Health Literacy Tips for Public Health Campaigns – Part 3
By: Beth Minnigerode | 10/24/2011
For the last post in our three-part series on health
literacy tips, we'll focus on the appearance of your communications piece. Before
people read a piece, they glance at it, which reveals if the text will be easy
or difficult to understand. You don't want to turn them off before they even
get a chance to read what you wrote.
Health Literacy
Tips - Appearance
- Include ample white space to avoid the look of a
solid block of text.
- Use lowercase letters unless capitals are
grammatically necessary. The rectangular shape of all caps requires the reader
to pause and take in each letter individually.
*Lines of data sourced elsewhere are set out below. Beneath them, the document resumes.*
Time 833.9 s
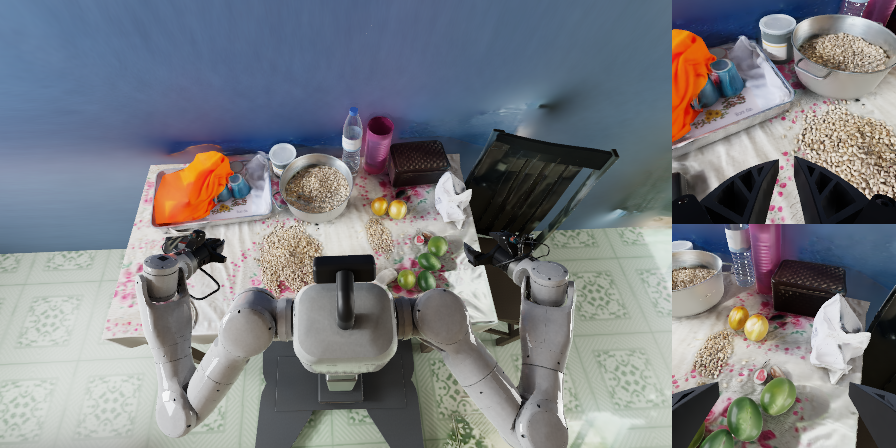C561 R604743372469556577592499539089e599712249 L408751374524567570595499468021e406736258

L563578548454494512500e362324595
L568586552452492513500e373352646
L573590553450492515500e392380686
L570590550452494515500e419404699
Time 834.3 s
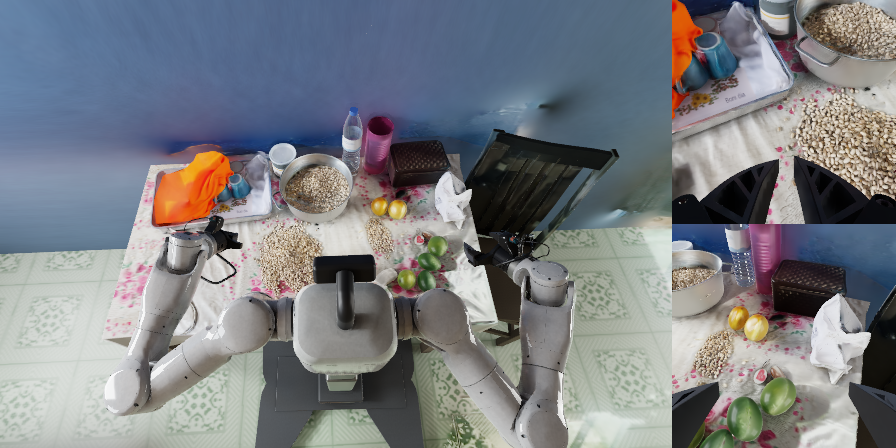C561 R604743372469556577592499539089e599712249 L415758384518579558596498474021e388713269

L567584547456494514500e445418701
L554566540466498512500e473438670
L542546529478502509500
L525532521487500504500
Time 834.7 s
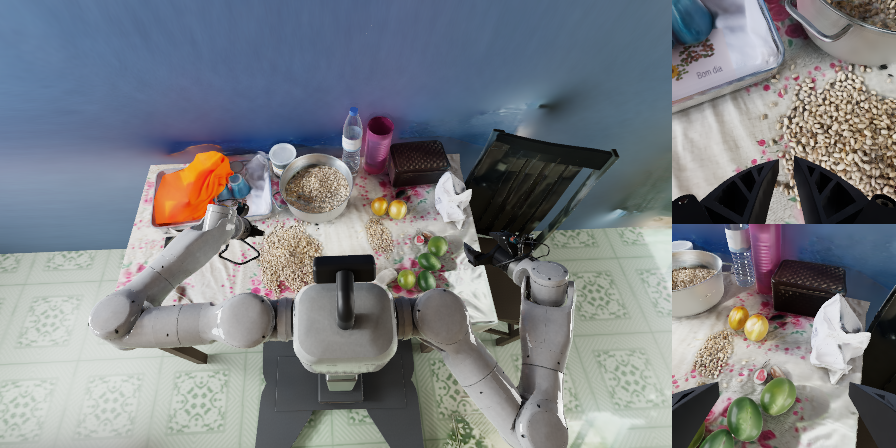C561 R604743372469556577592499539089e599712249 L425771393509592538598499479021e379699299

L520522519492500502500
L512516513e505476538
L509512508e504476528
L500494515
This slows down reading and comprehension.
Look at the word "TRY" versus "try."
- Ensure there is a high degree of contrast
between text color and the paper. Don't use reverse type (white on black).
- Print size is at least 12 point, serif type, no
stylized letters.
- Use an eye-catcher - a box or larger font - to
draw reader's eyes to the most important information.
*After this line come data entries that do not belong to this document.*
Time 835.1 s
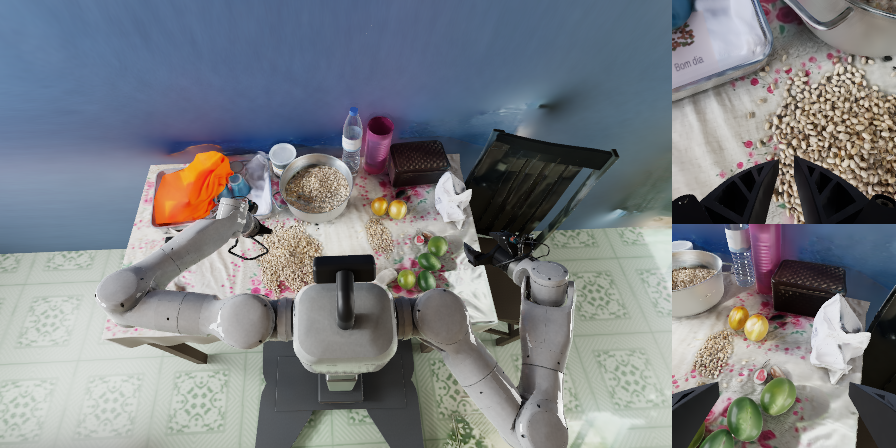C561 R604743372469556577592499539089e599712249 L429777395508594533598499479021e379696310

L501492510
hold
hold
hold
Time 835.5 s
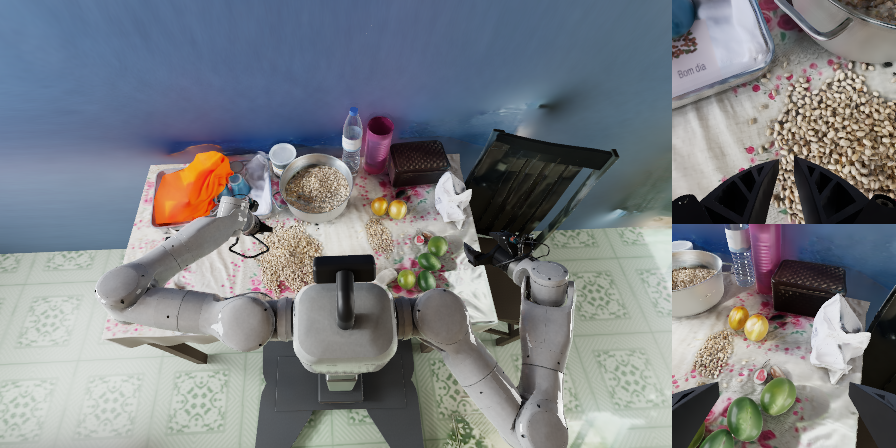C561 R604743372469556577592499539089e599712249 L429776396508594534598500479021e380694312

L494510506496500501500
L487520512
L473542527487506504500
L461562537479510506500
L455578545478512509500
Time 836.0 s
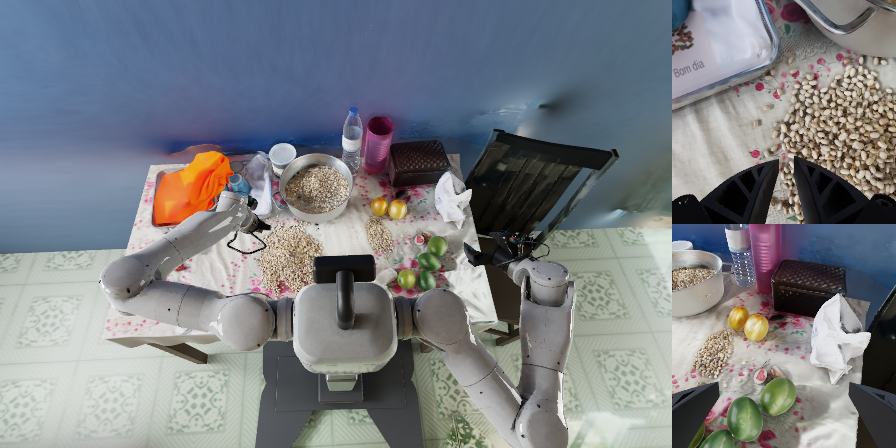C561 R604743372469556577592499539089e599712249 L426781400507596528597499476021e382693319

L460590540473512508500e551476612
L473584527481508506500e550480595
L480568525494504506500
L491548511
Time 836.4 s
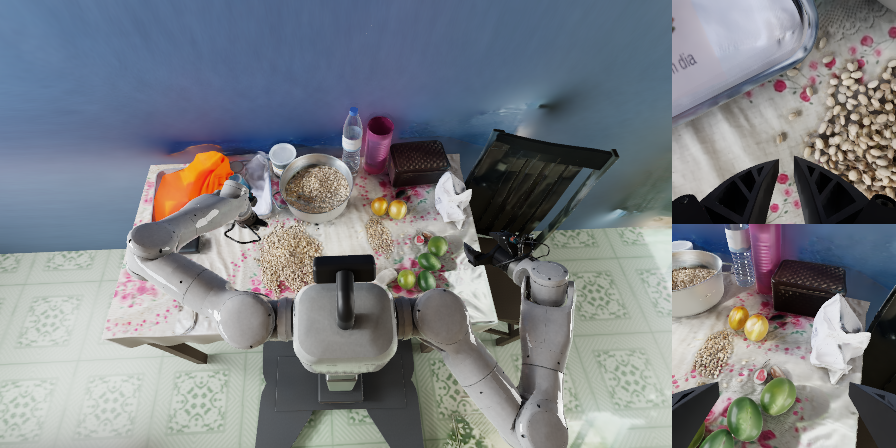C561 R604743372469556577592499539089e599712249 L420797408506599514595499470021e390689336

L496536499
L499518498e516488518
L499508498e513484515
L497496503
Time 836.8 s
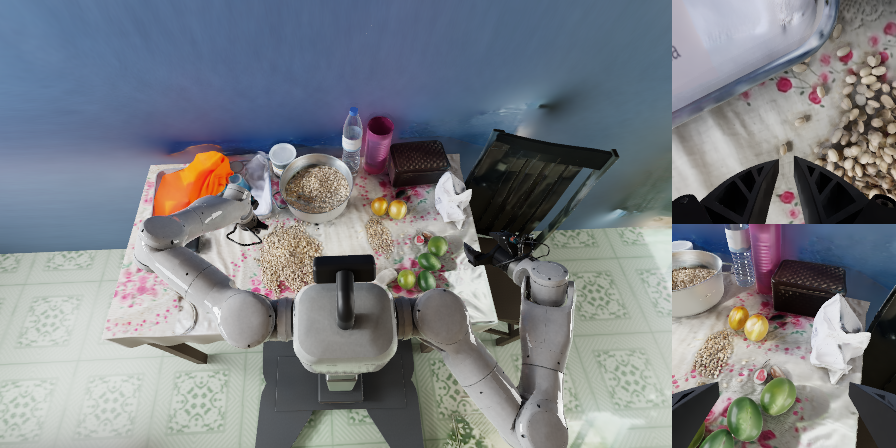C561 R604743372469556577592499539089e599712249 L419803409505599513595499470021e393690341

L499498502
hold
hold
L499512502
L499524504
- Use headers and break text up into small
segments, so readers can visually grasp once section before moving on to the
next.
- Skip a line to start a new paragraph instead of
indenting.
- Leave the right ends of paragraphs ragged, not
justified.
- Place the key information first, in the most
powerful position. As they say, "first impressions are everything." The second most powerful area is the end of
the communications piece.
Although this final tip doesn't fit under the appearance
category, it's one I thought was crucial to mention. Please, test out your
piece with a few actual patients/end users before finalizing it. Their input
will be invaluable.
Once again, thanks again to the sources I referenced during
my studies: the textbook Teaching
Patients with Low Literacy Skills, National
Institutes of Health Plain Language online training and Health Literacy Missouri.